Researchers at the Centre for Genomic Regulation published a perspective paper in Nature Machine Intelligence on May 11, 2026, calling for increased transparency in protein language models. The authors advocate for “explainable AI” to ensure that AI-driven protein design is safe, reliable, and understandable for scientists applying these tools in biotechnology.
Protein language models (pLMs) have emerged as critical tools for engineering proteins with specific, useful properties. These AI systems can design entirely new structures that have never existed in nature, offering a path toward solving significant global challenges. Potential applications include the synthesis of enzymes capable of absorbing carbon dioxide from the atmosphere and the creation of catalysts that reduce energy consumption and toxic waste in industrial settings.
The Black Box Problem in Protein Design
Despite their utility, pLMs often function as black boxes
, a term describing systems where the internal logic and decision-making processes are opaque to the user. This lack of transparency creates a significant hurdle for scientists who must decide whether a model’s prediction is reliable, biased, or safe for real-world application. As these models begin to influence actual decisions in the biotechnology sector, the inability to audit their reasoning increases operational risk.
The researchers at the Centre for Genomic Regulation (CRG) argue that this opacity is not merely a technical inconvenience but a safety concern. When a model predicts a protein structure or function without providing a traceable rationale, researchers cannot easily verify the biological plausibility of the result. This creates a dependency on the AI’s output without a corresponding understanding of the underlying biological mechanisms.

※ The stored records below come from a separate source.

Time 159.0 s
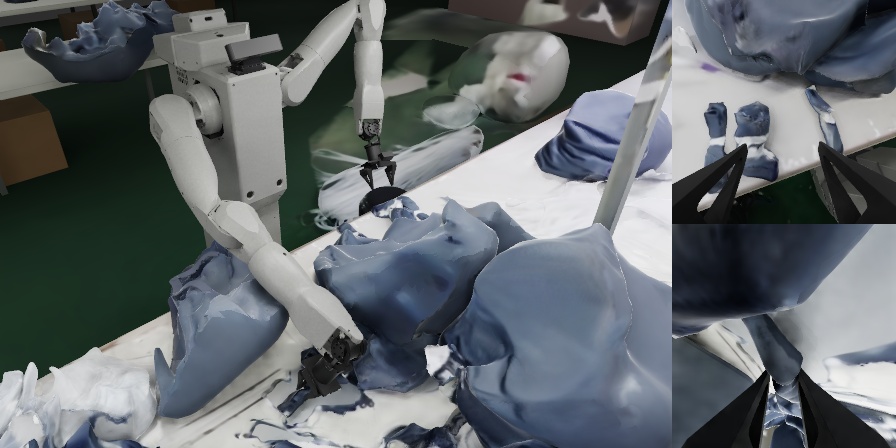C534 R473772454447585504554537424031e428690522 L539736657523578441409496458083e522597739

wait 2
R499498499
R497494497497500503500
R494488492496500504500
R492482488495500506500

Erosion of Biological Transparency
The shift toward AI-driven design has coincided with a decline in the transparency that previously defined the field. Earlier physics-based models allowed scientists to understand the forces and interactions driving protein folding and catalysis. In contrast, the speed of pLM development has outpaced the scientific community’s ability to interpret how these models reach their conclusions.
Dr. Noelia Ferruz, Group Leader at the CRG
Dr. Ferruz, the corresponding author of the paper, notes that the transition to AI has actually resulted in a loss of some of the clarity provided by older methods. The risk is the creation of high-powered tools that operate beyond human comprehension, making them difficult to trust fully in sensitive biological environments.
In some ways, we have even lost part of the transparency that characterized physics-based models.
Dr. Noelia Ferruz, Group Leader at the CRG
Implementing Explainable AI in Biotechnology
To address these risks, the CRG researchers analyze the application of explainable AI
(XAI). XAI consists of techniques and methods designed to make the decisions of artificial intelligence understandable, interpretable, and trustworthy for human operators. By integrating XAI into protein language models, scientists could potentially see which parts of a protein sequence the AI is prioritizing and why it believes a certain structure will yield a specific function.
The perspective paper serves as a call to action for the broader research community. The authors argue that for AI-driven protein design to be viable in the long term, systems must be made more transparent and secure. This involves not only improving the models themselves but also developing new frameworks for validating AI predictions against known biological laws.
The push for transparency comes at a time when AI in protein science is accelerating. Other recent developments in the field include the use of lab-in-the-loop frameworks to generate millions of data points in short timeframes and the effort to make AI-driven design tools more accessible to biologists globally. However, the CRG findings suggest that accessibility and speed are insufficient if the resulting tools remain fundamentally opaque.
The goal for the next phase of development is to bridge the gap between AI efficiency and biological insight. By prioritizing explainability, the scientific community can ensure that the pursuit of new enzymes and catalysts does not come at the expense of safety or scientific rigor. The move toward transparent AI is presented as a necessary step to turn powerful predictive tools into reliable instruments for biotechnological advancement.